Last month we excitedly boarded trains bound for Washington, DC to attend this year’s Professional & Scholarly Publishing (PSP) Conference, entitled “Data, Diversity, and Discovery: How Professional and Scholarly Publishing Is Accelerating Change and Growth.” Although the keynote speaker opened with a discussion on President Trump and science, the recurring theme of the conference was anything but political — focusing instead on how to better incorporate data and technology growth into the publishing environment. Here is a look at some of the discussions from the event:
The opening discussion, “Tale of Two Continents: Open Access in Europe and the U.S.,” provided an overview on Open Access (OA) from multiple perspectives. The first speaker, Amanda Click, spoke from the perspective of a Business Librarian at American University. Academic libraries support both Green OA and Gold OA. Green OA is a mixture of funding and processes, which can involve self-archiving and depositing papers into repositories. Gold OA is fully author-funded, and the final version of the article is freely available to the public. Rachel Burley, Publishing Director at Springer Nature, spoke next and gave insight into European OA practices. The overall trend in Europe is to go fully OA. Success is possible via collaboration of backers, chiefly governments and academic institutions, via policies and funding. Speaking last was Richard Wilder from the Bill & Melinda Gates Foundation. The Gates Foundation attempts to ensure “Global Access” to the results of their projects. To this end, they want to make their funded research available and accessible at an affordable price, both to developing countries and to U.S. educational facilities and public libraries.

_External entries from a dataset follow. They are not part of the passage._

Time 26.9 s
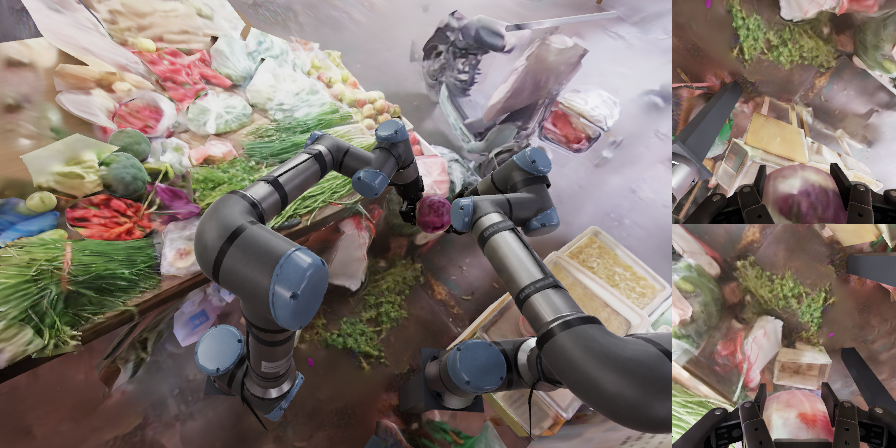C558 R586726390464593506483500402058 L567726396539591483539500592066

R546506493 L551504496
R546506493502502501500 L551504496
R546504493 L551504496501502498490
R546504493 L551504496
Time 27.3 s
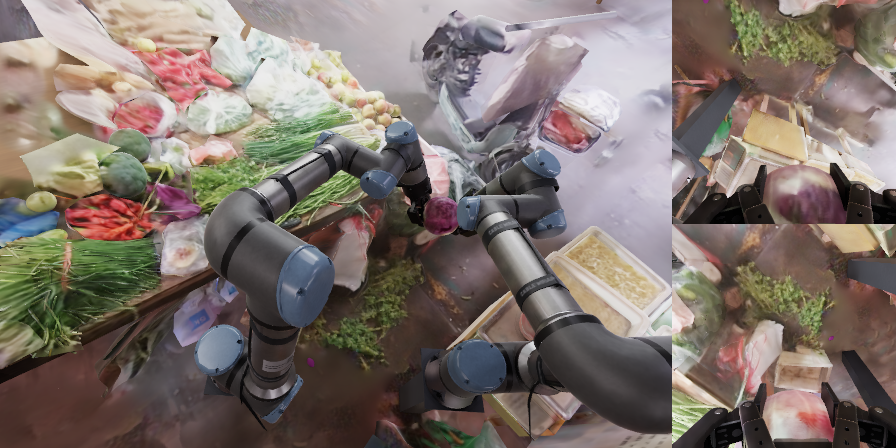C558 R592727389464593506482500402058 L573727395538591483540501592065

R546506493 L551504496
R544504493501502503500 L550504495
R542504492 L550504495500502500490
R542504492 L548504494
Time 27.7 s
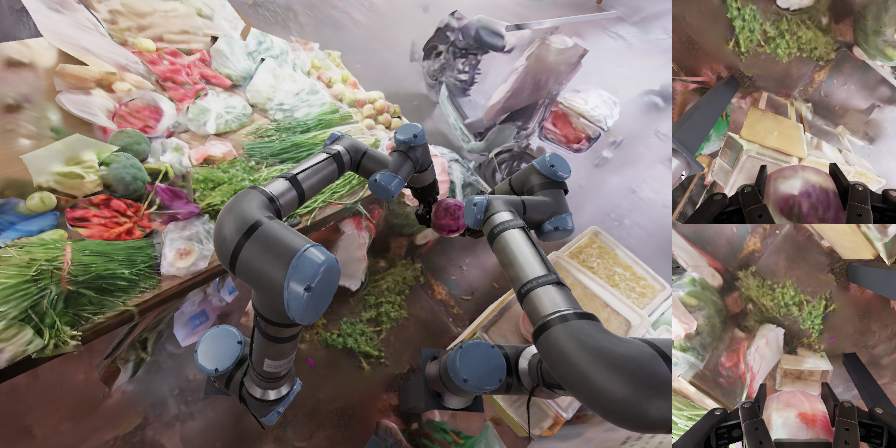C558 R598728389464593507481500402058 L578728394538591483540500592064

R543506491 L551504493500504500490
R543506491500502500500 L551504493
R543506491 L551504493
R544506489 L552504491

Next, we eagerly attended the session, “Rise of the Machines!” — the name itself enticed our inner nerds. The first step in machine learning is to disambiguate terms/steps/entities in publishing. Then, you link the entities into a network of meaningful relationships. Once this is in place, machine learning can perform literature mining, which can be used to recommend articles on a given subject. It can also help connect the outcome of research (such as a developed drug) to an appropriate audience (such as patients). A pyramid illustrates the overall goal of machine learning, with the largest piece being content (text, books, journals, etc.) at the bottom, data in the middle, and knowledge at the top. The goal is to take this massive amount of information (data + content) and distill it into knowledge. One weakness is that it can amplify biases. If data are biased, the machine learning system won’t correct it, but will work off of it —and thus the biases become part of the process. Peer review and reproducibility offer safeguards against weaknesses such as these. The session ended with a great audience question: Can machine- and algorithm-generated content be copyrighted? It is a complicated legal question that unfortunately does not yet have an answer.
The following day, a short discussion on data-driven decision-making helped us to understand the application of data across different groups within scholarly publishing: publishers use data to develop products and services to support research; researchers demand and use data to determine their next project or decide which direction to take; and librarians rapidly evolve not only to provide content, but to create platforms, curate data, and assist researchers with their publication choices. The overall takeaway was that data does not make decisions for you; you still need people to help you make decisions.
And, as the saying goes, the best was saved for last. The final panel discussion, “The Innovators,” highlighted the best newcomers to the scholarly publishing industry. Two subjects piqued our interest the most: Pierre Montagano from Code Ocean explained that data are not useful unless there is a way to analyze and reproduce it. With an increase in code being used for analysis and figure creation, it is imperative to fit code into publishing. Code Ocean provides a reproducibility database in which researchers can easily access another researcher’s code. It incorporates a link into a published article (e.g., within a figure) that will take you directly to Code Ocean’s database to access the same code used in the published article. The other noteworthy innovator was Gadget Software. As Product Manager, Michelle Sereno discussed their newest application, Gadget One. It aims to bring journals and books (and other publishing) into the mobile/digital era. She explained how PDF files are intended to be viewed on desktop monitors and printed paper, not multiple screen sizes and shapes. Increasingly, users prefer to download apps to stream content on their devices. So how can publishing fit into and keep up with this trend? Gadget One provides a solution. They “atomize” journal articles by breaking them into sections (e.g., abstract, introduction, results, etc.). The atoms can then by formatted and manipulated independently, users can search and filter by atom (e.g., searching for a keyword and filtering by abstract to only search for abstracts with that keyword), and users can create playlists. Gadget One is still in early development, but the eventual goal is for this process to be added into publishers’ submission workflow so that all journal articles can be published in this format as well as traditional formats.